Gov’t establishes Trust for Coral Gardens 1963 Rasta victims
KINGSTON, Jamaica— The Trust Fund for victims of the 1963 Coral Gardens incident has now been established.
According to the Ministry of Culture, Gender, Entertainment and Sport, portfolio minister Olivia Grange, signed the document on Thursday to officially establish the Rastafari Coral Gardens Trust.
The ministry said the Trust will be managed by the Administrator General of Jamaica.
Prime Minister, Andrew Holness during an official apology to victims of the 1963 incident, in April 2017, gave a commitment to the establishment of the Trust.
“I come humbly, as representative of this Administration, to take steps to right a wrong. We acknowledge that for 56 years, you — our Rastafari brothers and sisters — have lived with the physical, psychological and emotional scars of that incident at Coral Gardens and the atrocities you experienced over the years. We also know that you feel that successive governments have let you down by not sufciently acknowledging what you have been through. We are taking steps to change that,” Grange said during the ceremony.

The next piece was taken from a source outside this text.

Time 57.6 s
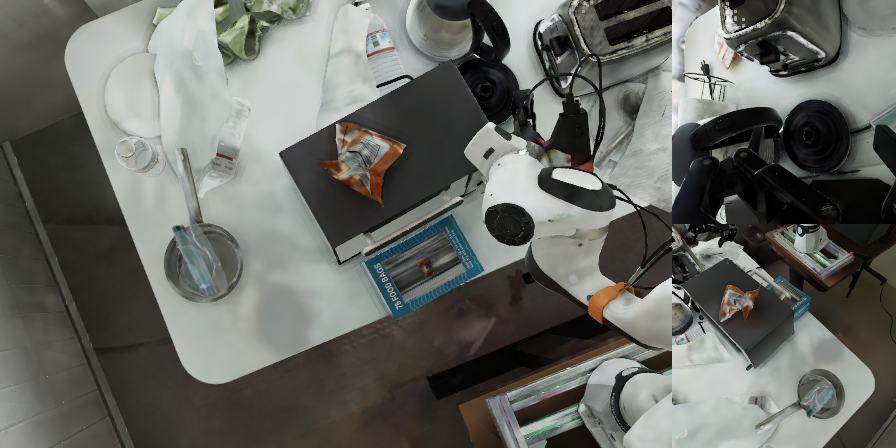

Grange, who also has responsibility for Reparations, said she hoped that the establishment of the Trust would help make amends for what happened in 1963 and assist in repairing the relationship between Rastafarians in Jamaica and their government.
In 2018, the ministry transferred $12.7 million to the Administrator General to establish the Trust Fund.
The Public Defender had proposed a Trust Fund of no less than J$10 million.
Brother Fray, who’s been a Rastafarian for more than 60 years, on Thursday said he was happy that the survivors of the Coral Gardens incident were finally getting justice.
He prayed that “Jah, Ras Tafari, would bless us all and keep us together as one people; and unite our hearts in truth and in righteousness, in love and in purity.”
Secretary of the Rastafari Coral Gardens Benevolent Society, Sister Pamela Williams, hailed Thursday’s signing ceremony as the culmination of decades of activism by Rastafarian groups for redress.
“We’re very grateful for this moment where we’re signing the document to establish the Trust Fund from which the compensation will be paid to the survivors; it’s a big moment,” said Williams.
Rodje Malcolm, Director of Jamaicans for Justice, which represented the Rastafari Coral Gardens Benevolent Society in the discussions with the ministry regarding the Trust, described the signing ceremony as “a historic moment of acceptance on the part of the State by the present government that what happened in 1963 and afterwards was a gross violation of human rights that should never have occurred… it took 54 years for a government to say that we accept that we did something wrong.”
Grange said the government was committed to a programme of reconciliation with the Rastafari community.